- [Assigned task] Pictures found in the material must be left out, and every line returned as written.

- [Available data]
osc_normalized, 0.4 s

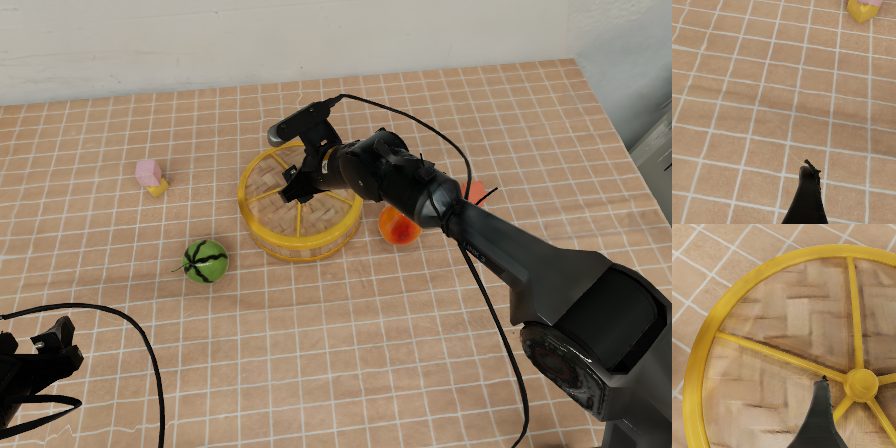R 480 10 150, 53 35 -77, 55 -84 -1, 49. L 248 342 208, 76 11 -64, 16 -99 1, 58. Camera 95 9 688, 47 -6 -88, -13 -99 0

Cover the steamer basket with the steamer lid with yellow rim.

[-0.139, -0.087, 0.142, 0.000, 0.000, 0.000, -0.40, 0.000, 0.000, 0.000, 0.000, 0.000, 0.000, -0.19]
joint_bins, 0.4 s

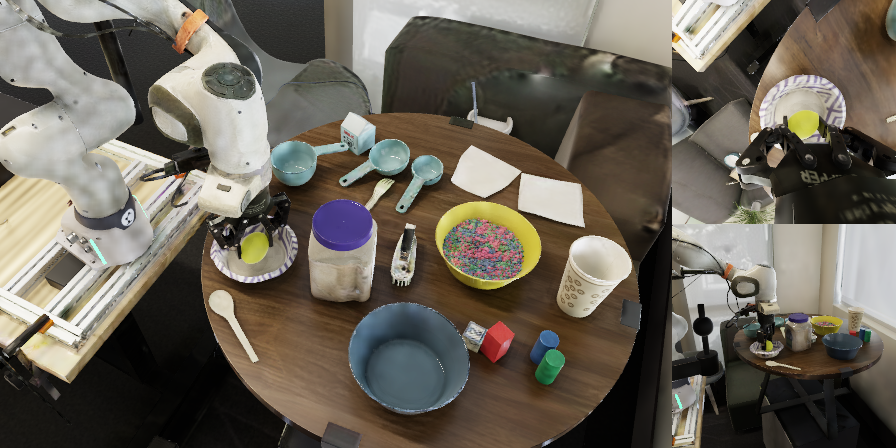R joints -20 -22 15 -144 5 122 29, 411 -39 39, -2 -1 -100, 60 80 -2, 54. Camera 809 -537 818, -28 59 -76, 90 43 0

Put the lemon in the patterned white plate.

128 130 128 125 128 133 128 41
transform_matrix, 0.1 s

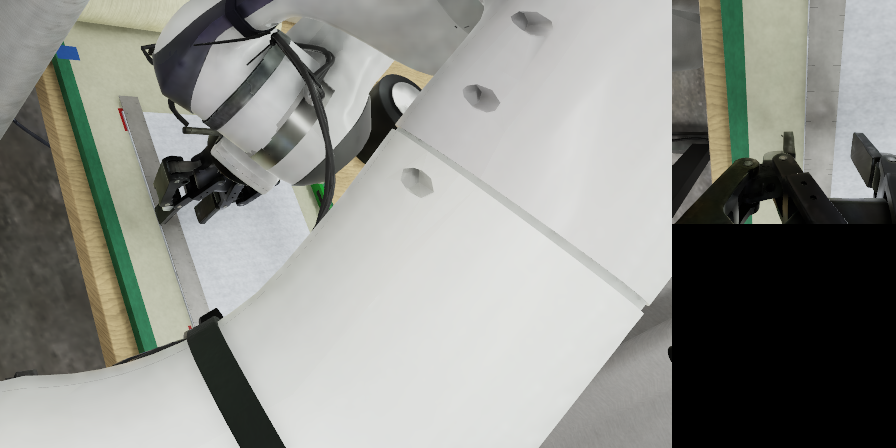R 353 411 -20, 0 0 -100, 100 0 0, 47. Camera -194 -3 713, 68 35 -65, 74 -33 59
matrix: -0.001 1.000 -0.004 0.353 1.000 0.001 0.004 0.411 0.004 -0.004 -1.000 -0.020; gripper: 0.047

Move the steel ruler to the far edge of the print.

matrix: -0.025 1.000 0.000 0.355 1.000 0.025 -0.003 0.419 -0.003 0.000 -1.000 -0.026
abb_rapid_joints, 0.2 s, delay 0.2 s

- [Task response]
osc_normalized, 0.4 s

R 480 10 150, 53 35 -77, 55 -84 -1, 49. L 248 342 208, 76 11 -64, 16 -99 1, 58. Camera 95 9 688, 47 -6 -88, -13 -99 0

Cover the steamer basket with the steamer lid with yellow rim.

[-0.139, -0.087, 0.142, 0.000, 0.000, 0.000, -0.40, 0.000, 0.000, 0.000, 0.000, 0.000, 0.000, -0.19]
joint_bins, 0.4 s

R joints -20 -22 15 -144 5 122 29, 411 -39 39, -2 -1 -100, 60 80 -2, 54. Camera 809 -537 818, -28 59 -76, 90 43 0

Put the lemon in the patterned white plate.

128 130 128 125 128 133 128 41
transform_matrix, 0.1 s

R 353 411 -20, 0 0 -100, 100 0 0, 47. Camera -194 -3 713, 68 35 -65, 74 -33 59
matrix: -0.001 1.000 -0.004 0.353 1.000 0.001 0.004 0.411 0.004 -0.004 -1.000 -0.020; gripper: 0.047

Move the steel ruler to the far edge of the print.

matrix: -0.025 1.000 0.000 0.355 1.000 0.025 -0.003 0.419 -0.003 0.000 -1.000 -0.026
abb_rapid_joints, 0.2 s, delay 0.2 s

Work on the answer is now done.